A recent study by the EDHEC-Risk Institute showed long-only commodity investing was trumped by long/short commodity strategies in terms of raw and risk-adjusted performance over the past 20 years.
EDHEC-Risk said since the downfall of Lehman Brothers the link between the performance of long-only commodity portfolios and equities had strengthened considerably and this led it to question the suitability of long-only commodity investing as a means of hedging an investor’s portfolio.
Others disagree that the correlation is as clean cut as that.
Angelos Damaskos, CEO of Sector Investment Managers and fund adviser of the Junior Oils trust said it is important to think of commodity investing under two headings: investment into the physical assets themselves and investment into the equity of commodity-based companies.
"Mining equities do have a strong correlation to equity markets in general and commodity-linked equities are mainly down year-to-date."
"In the long term there is a correlation between commodity equities and commodity prices, but there are significant and long periods of either a lead or a lag."
An example he gave of this trend was back in 2008 when the gold and oil equity sectors peaked in March. The commodities themselves continued to rise until July and then both commodities and equities fell in the second half of the year.
Following that, oil equities started recovering in January 2009, before the wider equity market, and proceeded to outperformed the oil price over a two-year period, until January 2011.
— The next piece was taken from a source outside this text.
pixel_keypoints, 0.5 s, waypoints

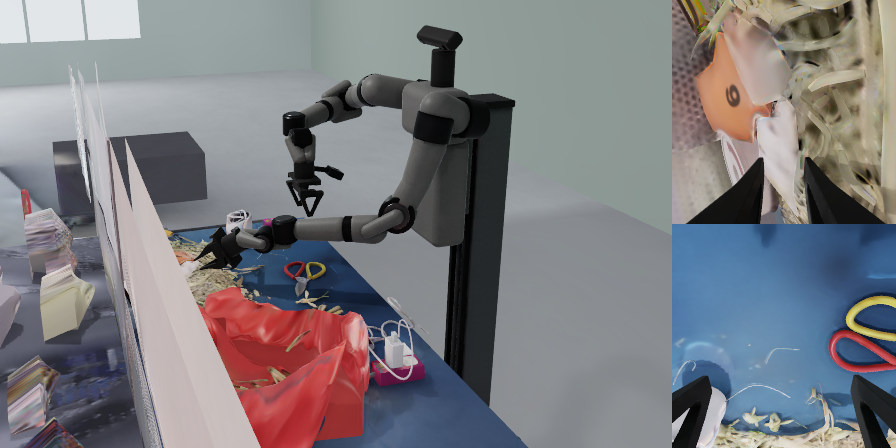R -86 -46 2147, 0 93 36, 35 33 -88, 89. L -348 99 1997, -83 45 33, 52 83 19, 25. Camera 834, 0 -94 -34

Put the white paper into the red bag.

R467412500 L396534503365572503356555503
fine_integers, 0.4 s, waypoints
Since the start of this year oil equities have lagged because the oil price has benefited from uncertainty in the Middle East.
The increased popularity of ETPs is another factor that has been cited as a driver behind the increased correlation in commodity prices and equity prices.
The advent of ETCs has made the commodity market much more accessible to retail investors, and this increased ‘financialisation’ of the sector means if investors are taking risk off the table, they do it in both sectors at once.
In the case of gold, of course, this works the opposite way, with investors ploughing into the precious metal as a perceived safe haven.
But Damaskos argued that institutional investors and respected investment professionals are still making the call to get into gold, so the surge in price cannot solely be pinned on retail investors naiveté.
In its latest commodities update Capital Economics has come down somewhere in the middle of the debate, but said commodities should definitely still be regarded as an asset class in their own right.
Julian Jessop, chief global economist, said: "As commodities have become a mainstream investment, their performance has naturally become more highly correlated with that of other asset classes with similar participants," but he added "commodities are materially different from many other investments."
He said one key benefit of commodities is that their prices are less sensitive to many of the risks faced by firms, financial institutions or governments.
The example used by Jessop to illustrate his point was the potential of a major oil shock in the future, where commodity indices such as the S&P GSCI would rise, while the damage done to the global economy would lead equity prices south.
"Numerous studies, have also shown commodities provide better protection against inflation than equities do, even commodity-related equities," said Jessop.
A new sovereign debt crisis or a collapse in the dollar are also factors that might drive a wedge between the performance of commodities and equities, he added.
Finally, he said all commodities should not be lumped together and sub-groups of the asset class had shown substantial divergence in performance.
"While the potential diversification and hedging benefits of commodities have been reduced by the surge of investment into the asset class, they have not disappeared completely."